他屏住呼吸,心脏在胸腔里疯狂擂鼓,几乎要撞碎肋骨。
他把耳朵紧紧贴在门板上,试图捕捉里面一丝一毫的动静。
死寂。
漫长的、令人心慌的死寂。
就在纪书漾眼中的光亮一点点熄灭,绝望再次涌上心头时——
门内,传来一声极其轻微、带着浓重鼻音和疲惫的回应:“……放外面。”
声音嘶哑干涩,但确实是纪时泽的声音。
纪书漾的眼睛瞬间亮了一下。
他几乎是立刻蹲下身,动作轻得不能再轻,小心翼翼地将那杯温水放在紧挨着门缝的地板上,又将包着药的纸巾放在杯子的旁边。
“哥……我放门口了……水是温的……药按说明拿的……”他急切地小声说着,生怕哥哥改变主意,“你……你记得喝药……胃……胃会好受点……”
他等了片刻,门内没有再传来声音。
纪书漾不敢再要求更多。
他慢慢站起身,往后退了两步,目光却依旧紧紧锁着那扇门,仿佛能穿透门板看到里面的情形。

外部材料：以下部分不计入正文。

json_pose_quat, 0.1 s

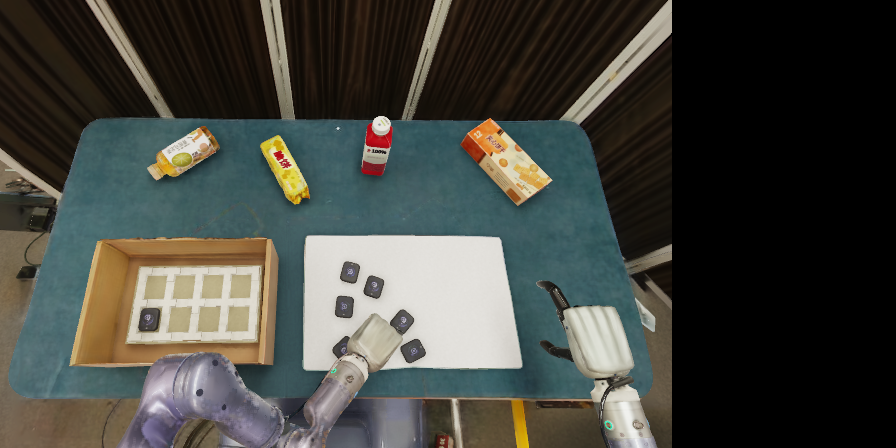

他最终没有离开,而是像之前一样,靠着门板对面的墙壁滑坐在地,蜷缩起身体,双臂环抱着膝盖,下巴搁在膝头,眼睛一眨不眨地盯着那扇门和门口的水杯、药片。
像一个沉默的守卫,也像一个等待审判的囚徒。
时间一分一秒过去。
客厅里安静得只剩下挂钟指针走动的微弱“咔哒”声。
墙上的挂钟指向九点半。
往常这个时候,纪书漾应该在学校上第二节课了。
他想起物理老王那张严肃的脸,想起竞赛选拔的失败,想起自己空空的书包……
但这一切,此刻都变得无比遥远。他的世界里,只剩下眼前这扇紧闭的门和门后那个让他恐惧又心疼到骨子里的人。
不知过了多久,也许十分钟,也许半小时。
那扇紧闭的房门,终于发出了一声极其轻微、几不可闻的“咔哒”声。
门锁被从里面拧开了。
纪书漾的心脏骤然提到了嗓子眼,身体瞬间绷紧,连呼吸都屏住了。
门板被拉开了一条极其狭窄的缝隙,只有几厘米宽。
一只骨节分明、却苍白得毫无血色的手,从门缝里伸了出来。
那只手的手背上,还带着清晰的、输液留下的青紫针眼。
那只手在空中停顿了一瞬,似乎在确认外面的情况。
指尖带着不易察觉的细微颤抖。
然后,它极其迅速地、带着一种近乎仓皇的敏捷,一把抓住了放在地上的水杯和包着药的纸巾,飞快地缩回了门缝里!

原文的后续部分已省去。